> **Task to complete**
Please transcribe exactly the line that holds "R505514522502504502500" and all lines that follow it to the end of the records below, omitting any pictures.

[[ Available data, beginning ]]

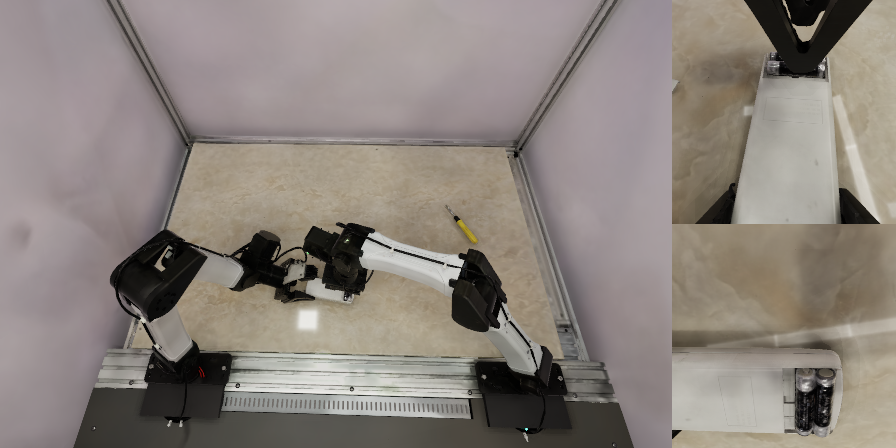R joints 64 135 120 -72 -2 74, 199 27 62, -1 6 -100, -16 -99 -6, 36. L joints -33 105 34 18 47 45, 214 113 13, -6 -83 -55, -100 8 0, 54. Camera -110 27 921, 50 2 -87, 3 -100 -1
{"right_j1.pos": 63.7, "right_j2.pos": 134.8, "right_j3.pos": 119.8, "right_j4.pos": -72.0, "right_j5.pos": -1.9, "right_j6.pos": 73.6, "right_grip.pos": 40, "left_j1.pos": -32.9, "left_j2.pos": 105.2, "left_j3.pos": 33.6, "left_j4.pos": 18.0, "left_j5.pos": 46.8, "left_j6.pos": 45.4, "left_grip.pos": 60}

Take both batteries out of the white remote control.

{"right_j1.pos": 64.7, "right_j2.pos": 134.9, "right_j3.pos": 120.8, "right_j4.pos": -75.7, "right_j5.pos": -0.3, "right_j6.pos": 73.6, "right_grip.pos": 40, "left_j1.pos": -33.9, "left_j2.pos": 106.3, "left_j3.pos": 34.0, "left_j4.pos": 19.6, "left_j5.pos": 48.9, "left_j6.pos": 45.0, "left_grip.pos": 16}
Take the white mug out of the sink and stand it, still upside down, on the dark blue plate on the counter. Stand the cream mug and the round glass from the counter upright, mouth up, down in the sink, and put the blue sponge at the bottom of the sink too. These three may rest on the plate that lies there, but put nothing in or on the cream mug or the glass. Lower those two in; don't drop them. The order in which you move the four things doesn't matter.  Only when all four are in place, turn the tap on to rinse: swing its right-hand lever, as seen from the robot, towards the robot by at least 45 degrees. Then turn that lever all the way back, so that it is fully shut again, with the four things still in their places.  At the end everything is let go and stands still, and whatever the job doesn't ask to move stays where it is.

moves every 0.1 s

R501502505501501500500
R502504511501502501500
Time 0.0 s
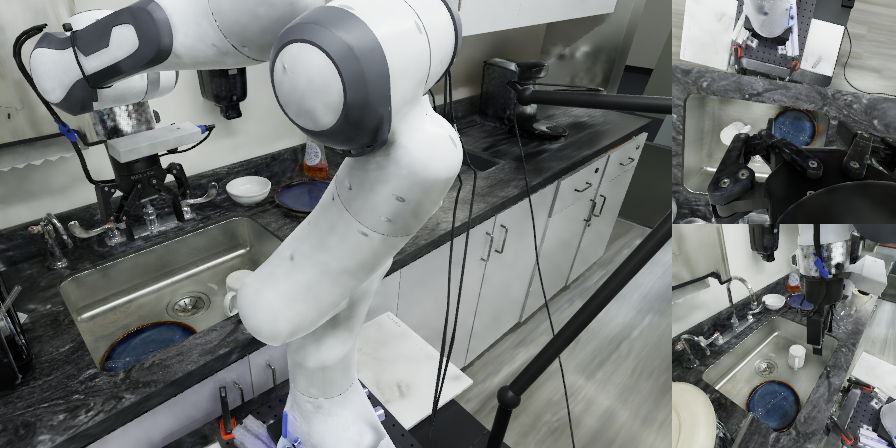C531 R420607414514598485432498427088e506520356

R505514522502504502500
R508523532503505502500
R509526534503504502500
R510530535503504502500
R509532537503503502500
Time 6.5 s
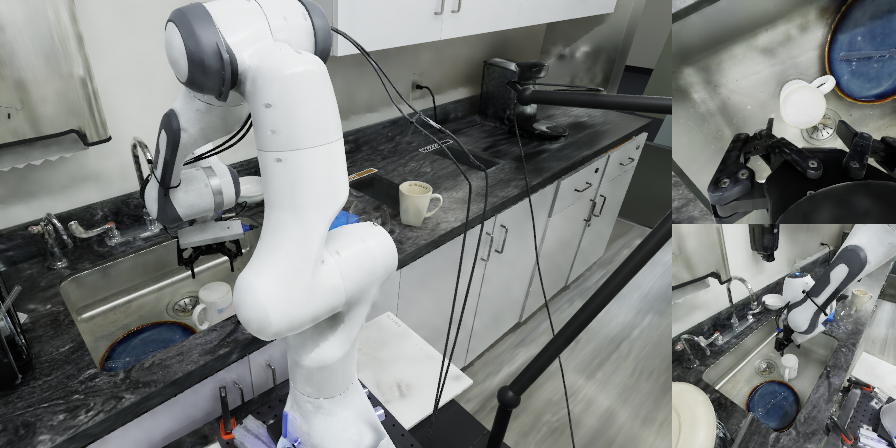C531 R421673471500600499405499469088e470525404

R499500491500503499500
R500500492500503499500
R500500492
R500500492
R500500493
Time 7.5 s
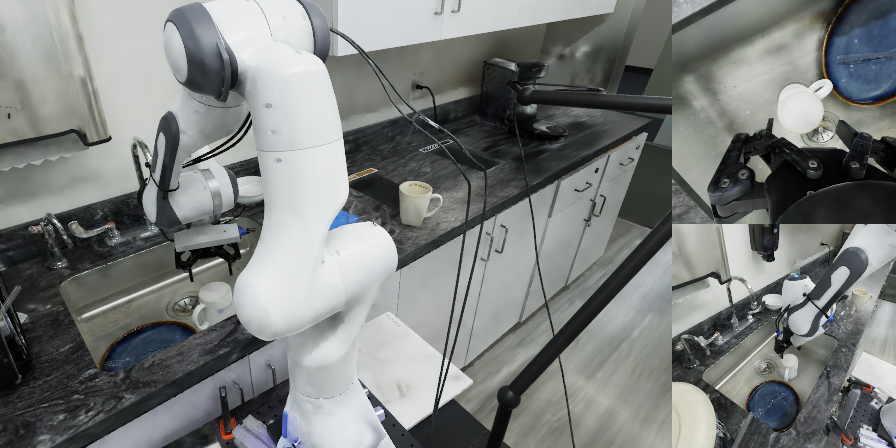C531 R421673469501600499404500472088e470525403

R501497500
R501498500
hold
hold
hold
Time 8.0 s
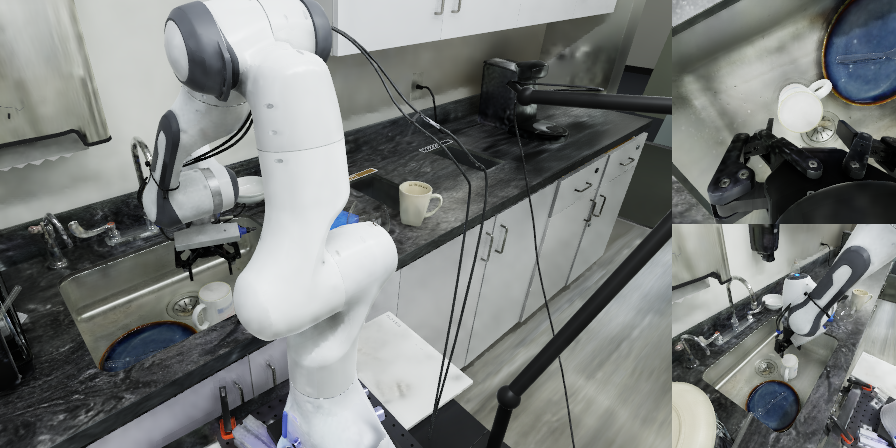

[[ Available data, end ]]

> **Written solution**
R505514522502504502500
R508523532503505502500
R509526534503504502500
R510530535503504502500
R509532537503503502500
Time 6.5 s
C531 R421673471500600499405499469088e470525404

R499500491500503499500
R500500492500503499500
R500500492
R500500492
R500500493
Time 7.5 s
C531 R421673469501600499404500472088e470525403

R501497500
R501498500
hold
hold
hold
Time 8.0 s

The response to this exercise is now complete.